1. a kind of multistage distribution heat exchanger, it is characterised in that：The multistage distribution heat exchanger by multigroup external waviness be conjugated it is upper, Lower heat exchanger fin stacks gradually, and is connected by the way of soldering between each heat exchange plate；When fluid flows through heat exchange area Hou Hui Distributing trough region is combined in, next heat exchange area is flowed subsequently through, successively repeatedly, realizes fluid multistage distribution function.

2. a kind of multistage distribution heat exchanger according to claim 1, it is characterised in that：The upper heat exchanger fin external waviness root It is divided into upper heat exchange compact district and upper heat exchange rarefaction according to heat exchange frequent degree, the corrugation density of upper heat exchange compact district is that upper heat exchange is dilute Dredge area 1.5~3 times.

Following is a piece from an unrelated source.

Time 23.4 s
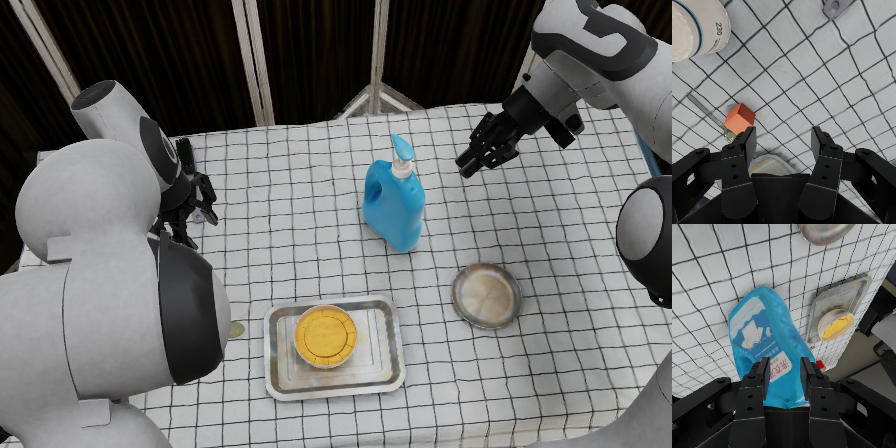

3. a kind of multistage distribution heat exchanger according to claim 2, it is characterised in that:The upper heat exchange compact district is by upper oblique Upper distributing trough composition on ripple, corresponding conjugation between slanted bar ripple and upper conjugation slanted bar ripple pair；Above-mentioned upper slanted bar Ripple and the upper slanted bar ripple spacing dimension ranging from 5~7mm of conjugation, above-mentioned upper slanted bar ripple and the upper slanted bar wave height ruler of conjugation Very little ranging from 1.8~2.5mm, above-mentioned upper distributing trough height dimension ranging from 1~2mm.

4. a kind of multistage distribution heat exchanger according to claim 3, it is characterised in that：There is upper reinforcing rib between upper distributing trough Structure, height dimension ranging from 0.5~1mm of above-mentioned upper reinforcing rib.

5. a kind of multistage distribution heat exchanger according to claim 1, it is characterised in that：The lower heat exchanger fin external waviness root It is divided into lower heat exchange compact district and lower heat exchange rarefaction according to heat exchange frequent degree, the corrugation density of lower heat exchange compact district is that lower heat exchange is dilute Dredge area 1.5~3 times.

6. a kind of multistage distribution heat exchanger according to claim 5, it is characterised in that:The lower heat exchange compact district is by oblique Lower distributing trough composition under ripple, corresponding conjugation between slanted bar ripple and lower conjugation slanted bar ripple pair；Above-mentioned lower slanted bar Ripple and the lower slanted bar ripple spacing dimension ranging from 5~7mm of conjugation, above-mentioned lower slanted bar ripple and the lower slanted bar wave height ruler of conjugation Very little ranging from 1.8~2.5mm, above-mentioned lower distributing trough height dimension ranging from 1~2mm.

7. a kind of multistage distribution heat exchanger according to claim 6, it is characterised in that：There is lower reinforcing rib between lower distributing trough Structure, height dimension ranging from 0.5~1mm of above-mentioned lower reinforcing rib.

8. a kind of multistage distribution heat exchanger according to claim 2, it is characterised in that：Upper heat exchanger fin and lower heat exchanger fin surface Ripple is conjugated, and the upper and lower corresponding ripple size value of heat exchanger fin is identical.